I joined Dave Gershman on the Beyond the BoxScore podcast last night. We talked about the Mets and sandwiches. Incidentally, I have enjoyed doing a couple of podcasts lately and I’m available for all your podcasting needs. Just email me at tberg@sny.tv. Also, I can talk about more than the Mets and sandwiches. As in: Taco Bell.

Even more Madoff stuff

Good read from the Times, though I suspect some of the reaction to it is overblown. Maybe I’m reading this through SNY-colored glasses, but I’m not entirely sure where the smoking gun is here. We knew already the Wilpons had lots of money invested with Madoff and this provides a ton of details about those investments. But if they recommended their employees also invest money with Madoff, why does that imply they were in on the scheme?

We’ve read that the Wilpons, through withdrawn interest over a long time, netted something like $40 million on an investment in the half-billion dollar range. Is that a big enough haul for billionaires (or at least people who thought at the time they were billionaires) to essentially rob their own employees? What’s the motivation there?

Seems way more likely that the Wilpons were just epically duped by Madoff. And while I’d like to think I’d be a little more skeptical of a guy claiming to return 18 percent on my giant investment, Madoff managed to steal $65 billion dollars, so he was probably a pretty convincing huckster.

Maybe it’s time to stop talking about the Johan Santana trade like it was a total steal

Look: Johan Santana is an awesome pitcher. I love watching Johan Santana pitch. I have thoroughly enjoyed all 600 innings — even the bad ones — he has thrown in a Mets uniform.

But every time someone pens a lamentation for the Omar Minaya Era, it is qualified with an aside about Minaya’s obtaining Santana for “pennies on the dollar,” or something to that effect. (Jonah Keri’s otherwise strong writeup of the Mets’ ownership situation at Fangraphs is only the most recent example.) And I can’t see how that’s really the case.

The four young players the Mets traded for Johan Santana have not amounted to much, and may never.

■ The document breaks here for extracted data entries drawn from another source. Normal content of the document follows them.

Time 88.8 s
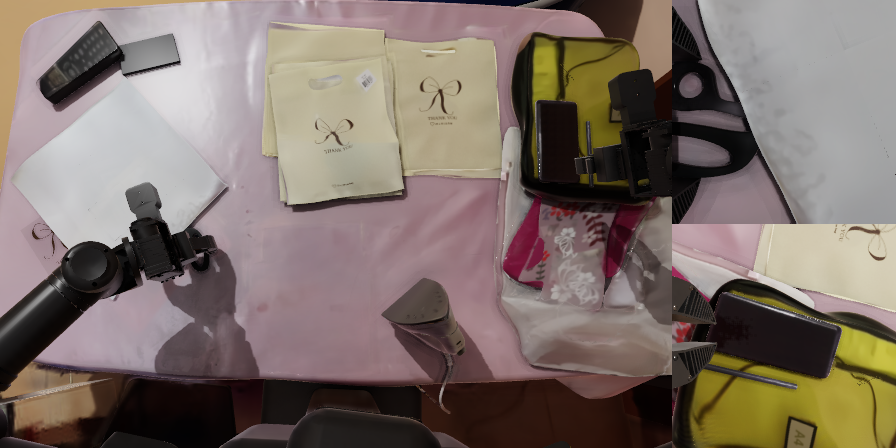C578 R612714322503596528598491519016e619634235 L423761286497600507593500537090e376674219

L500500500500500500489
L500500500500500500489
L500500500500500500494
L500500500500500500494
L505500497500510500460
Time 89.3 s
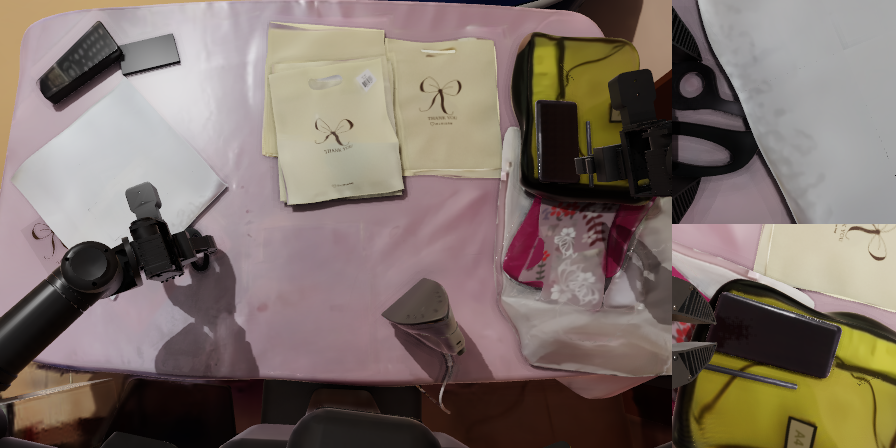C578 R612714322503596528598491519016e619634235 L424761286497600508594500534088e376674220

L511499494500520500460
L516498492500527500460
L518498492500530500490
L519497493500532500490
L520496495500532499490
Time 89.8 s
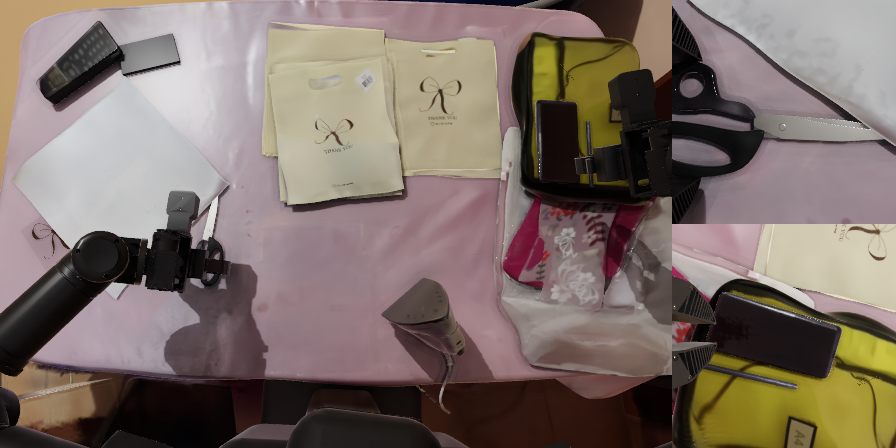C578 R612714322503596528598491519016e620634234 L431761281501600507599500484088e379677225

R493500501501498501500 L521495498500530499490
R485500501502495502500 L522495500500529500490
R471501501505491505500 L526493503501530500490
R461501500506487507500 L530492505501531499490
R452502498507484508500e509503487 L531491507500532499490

But the Mets didn’t exactly trade four young players for Santana; the Mets traded four young players for the exclusive right to sign Santana to a market-rate contract. Santana was the best pitcher in the game when he was acquired, so that contract cost the Mets a lot of money.

To date, they’ve paid him $60 million. Fangraphs estimates he has been worth a little over $47 million in that time, but whatever. You pay a premium for top talent. Let’s say he has been worth it for these first three years.

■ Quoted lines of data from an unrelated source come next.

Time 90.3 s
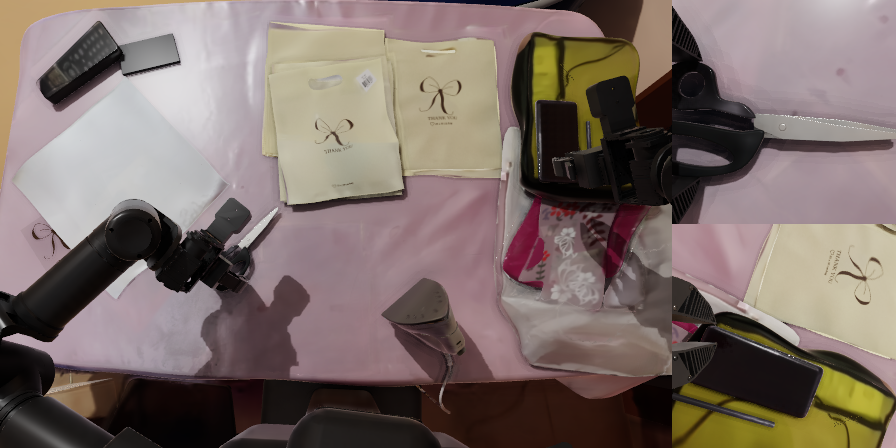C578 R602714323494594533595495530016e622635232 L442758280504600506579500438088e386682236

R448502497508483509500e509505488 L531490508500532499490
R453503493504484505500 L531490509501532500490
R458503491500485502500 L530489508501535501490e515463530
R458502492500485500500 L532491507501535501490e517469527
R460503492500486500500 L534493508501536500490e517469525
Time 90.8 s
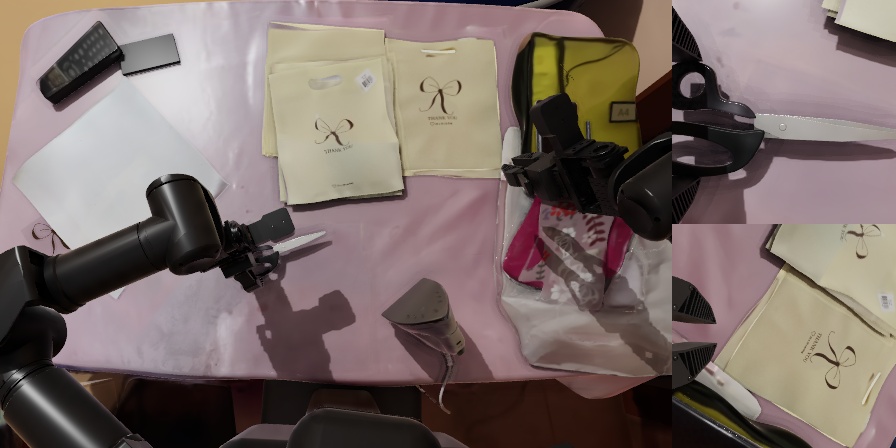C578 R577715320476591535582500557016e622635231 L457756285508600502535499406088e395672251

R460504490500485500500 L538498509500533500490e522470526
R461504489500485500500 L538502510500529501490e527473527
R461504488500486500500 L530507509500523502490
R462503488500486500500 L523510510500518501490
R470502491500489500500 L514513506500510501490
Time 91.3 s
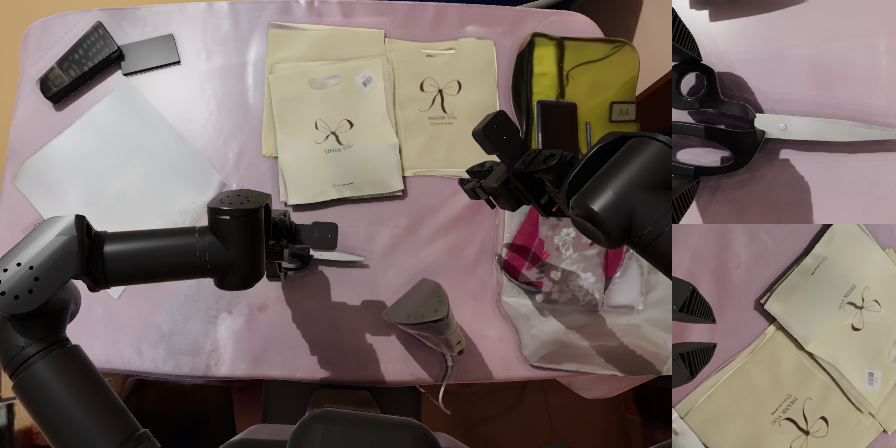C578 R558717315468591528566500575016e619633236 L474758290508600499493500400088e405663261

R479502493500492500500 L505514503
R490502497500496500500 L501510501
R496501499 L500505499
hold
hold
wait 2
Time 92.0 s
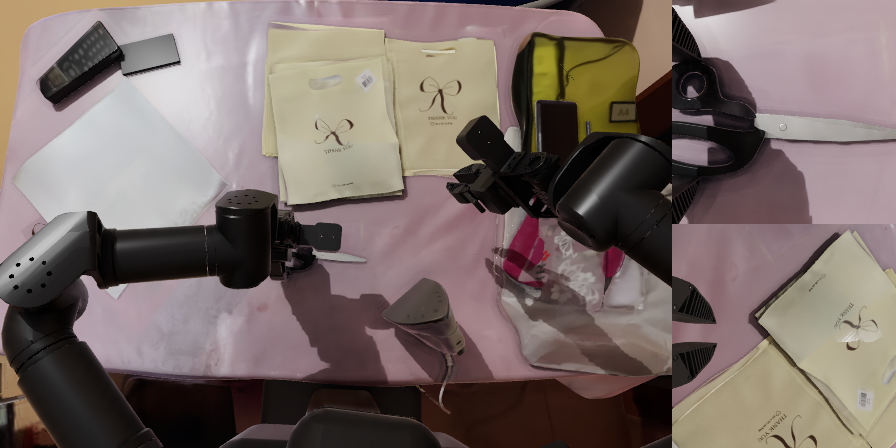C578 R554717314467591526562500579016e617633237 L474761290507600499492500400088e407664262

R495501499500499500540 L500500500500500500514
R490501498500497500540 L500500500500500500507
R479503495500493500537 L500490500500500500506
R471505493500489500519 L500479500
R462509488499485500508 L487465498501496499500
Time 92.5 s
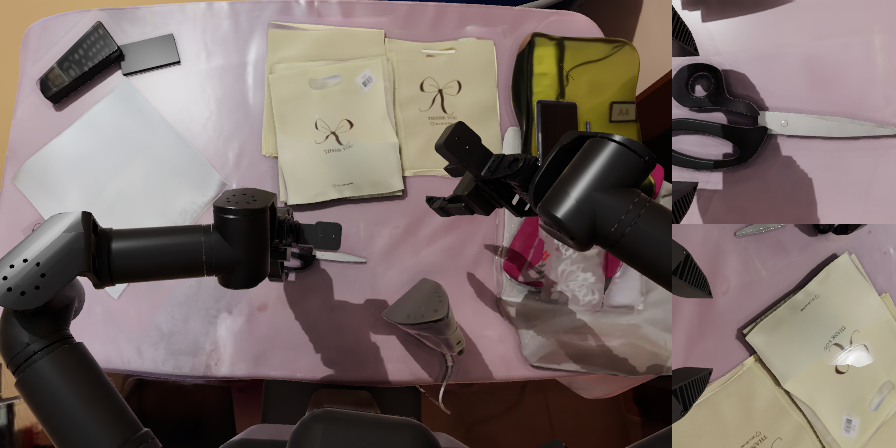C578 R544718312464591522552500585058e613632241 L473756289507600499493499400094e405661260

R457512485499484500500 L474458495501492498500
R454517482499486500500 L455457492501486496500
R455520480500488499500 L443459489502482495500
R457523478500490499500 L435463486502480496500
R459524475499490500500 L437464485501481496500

On Opening Day of 2011, Santana will be 32 years old and on the disabled list recovering from shoulder surgery. And the Mets will owe him $77.5 million over the next three seasons. $77.5 million, with no guarantee he’ll ever be anything like the pitcher that dominated the National League in 2008. Will the exclusive right to give him that contract back in 2008 still seem so valuable by 2012? 2013?

And you can say: Oh but how could anyone have predicted an arm injury? Pretty easily, actually: He’s a pitcher. Pitchers get hurt, like, constantly. That’s why massive deals for free-agent pitchers tend to be bad ideas.

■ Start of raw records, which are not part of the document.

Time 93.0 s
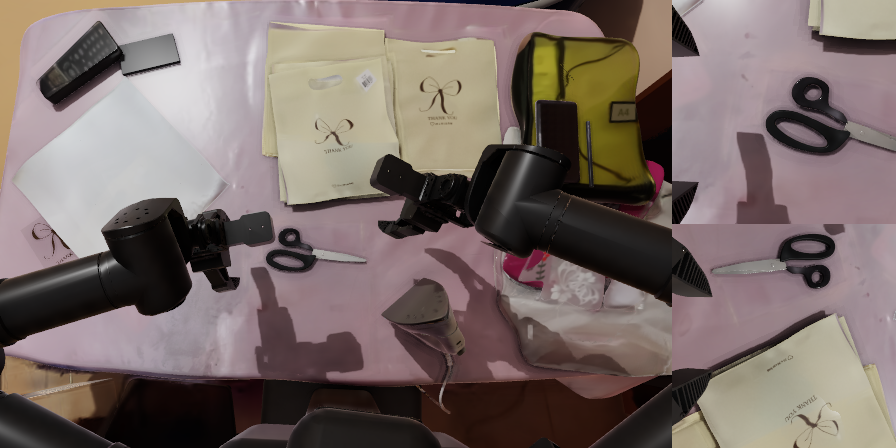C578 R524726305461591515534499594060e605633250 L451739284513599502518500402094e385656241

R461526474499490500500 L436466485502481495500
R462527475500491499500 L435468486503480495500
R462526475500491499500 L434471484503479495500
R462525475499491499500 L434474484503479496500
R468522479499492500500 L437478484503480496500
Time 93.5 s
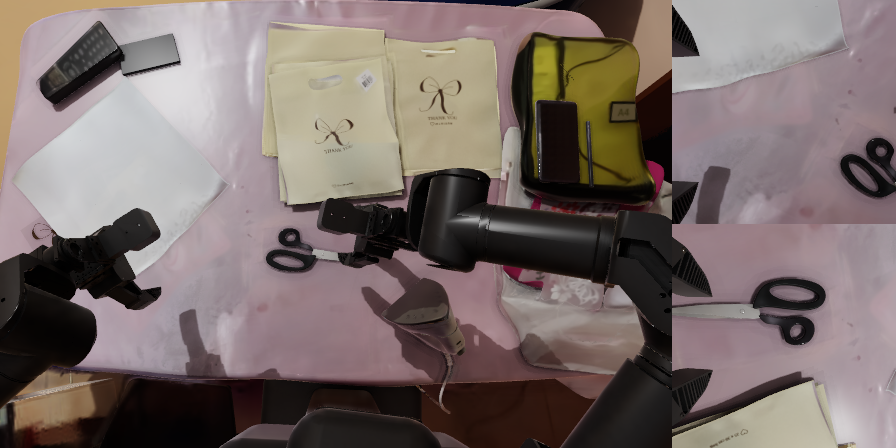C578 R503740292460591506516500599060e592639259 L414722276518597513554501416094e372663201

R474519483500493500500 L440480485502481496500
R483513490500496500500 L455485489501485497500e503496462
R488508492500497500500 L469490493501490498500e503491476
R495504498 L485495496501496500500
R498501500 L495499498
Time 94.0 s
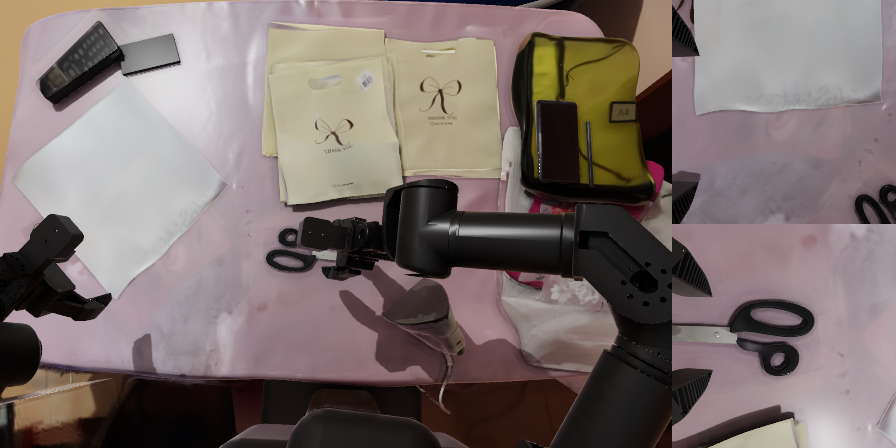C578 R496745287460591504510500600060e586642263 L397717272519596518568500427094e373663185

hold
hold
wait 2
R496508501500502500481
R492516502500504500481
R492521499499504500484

So while Santana has given the Mets more than the combined value of the four players they traded to the Twins, he is at this point unlikely to provide them anything like a full return on the resources they’ve invested in him. The deal seemed necessary at the time, with the Mets desperate for starting pitching and coming off the 2007 collapse, so this is not to say Minaya shouldn’t have executed it in the first place. But it’s probably time to stop talking about it like it was a total steal, since Santana’s contract seems likely to prove an albatross moving forward.

James Franco can teach you about James Franco

Sidd passes along the news that James Franco will be teaching a class called “Editing James Franco… with James Franco.” The idea is that students have to edit together a 30-minute documentary about James Franco using footage of James Franco provided by James Franco. But then the classes are also being taped to be used in the documentary so the final product is not just a documentary about James Franco but a documentary about James Franco teaching people to make a documentary about James Franco. Crazy meta.